The SPECT approach has become the most widely used test for assessing myocardial ischemia but has some drawbacks, including exposure to ionizing radiation, the researchers pointed out.

  • These findings support the wider adoption of cardiovascular magnetic resonance for coronary heart disease diagnosis and its inclusion in evidence-based clinical management guidelines, they argued in the paper.
  • Better diagnostic accuracy has to be balanced against cost and availability issues with cardiac MRI, he noted.
  • Diagnosis of coronary artery disease alone is not sufficient to determine the need for revascularization.
  • To show value, advances in imaging must be coupled with enhanced patient well-being or a reduction in unnecessary downstream testing and procedures.
  • The Clinical Evaluation of Magnetic Resonance imaging in Coronary heart disease (CE-MARC) study included 752 patients with suspected angina pectoris and at least one cardiovascular risk factor who agreed to get all three diagnostic tests:
    1. Cardiac MRI, which included rest and adenosine stress perfusion, cine imaging, late gadolinium enhancement
    2. SPECT imaging, which included gated adenosine stress and rest using 99mTc tetrofosmin
    3. Invasive x-ray coronary angiography
  • Overall, 39% of the patients showed significant coronary heart disease on angiography.

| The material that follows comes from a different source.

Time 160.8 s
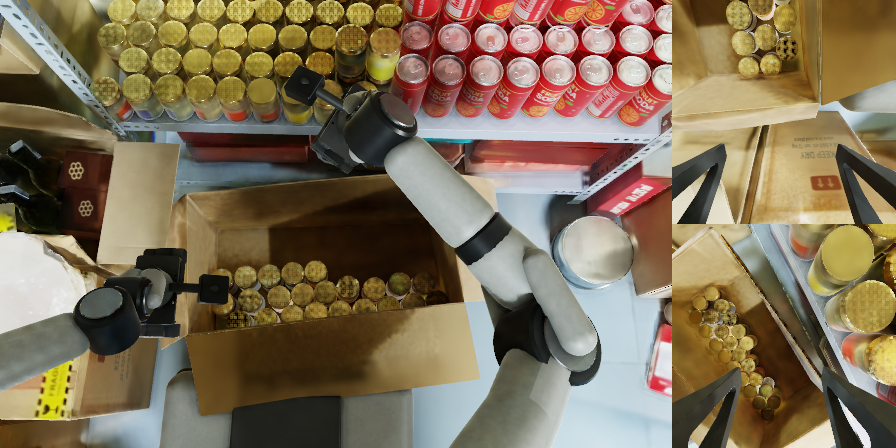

  • Unlike sensitivity and negative predictive value, other measures of diagnostic accuracy didn’t differ significantly between the noninvasive imaging methods, though numerically higher with cardiac MRI.
  • Specificity was 83.4% with cardiac MRI compared with 82.6% with SPECT (P=0.916).
  • Positive predictive value was 77.2% with cardiac MRI versus 71.4% with SPECT (P=0.061).
  • Because coronary angiography using cardiovascular magnetic resonance is neither universally available nor feasible for all patients, it is noteworthy that the relative diagnostic accuracy of [cardiac MRI] was not diminished when the noninvasive coronary angiographic data were eliminated from the analysis
  • The advantage of stress perfusion cardiac MRI was seen in diagnosing both single and multivessel coronary artery disease compared with SPECT, with area under the curve values of 0.87 versus 0.71 and 0.91 versus 0.77 (P<0.0001 for both).
  • Greenwood’s group cautioned that their comparison results need to be considered in the context of published SPECT data, which are heterogeneous for population, radioisotope tracer, mode of stress, and protocol.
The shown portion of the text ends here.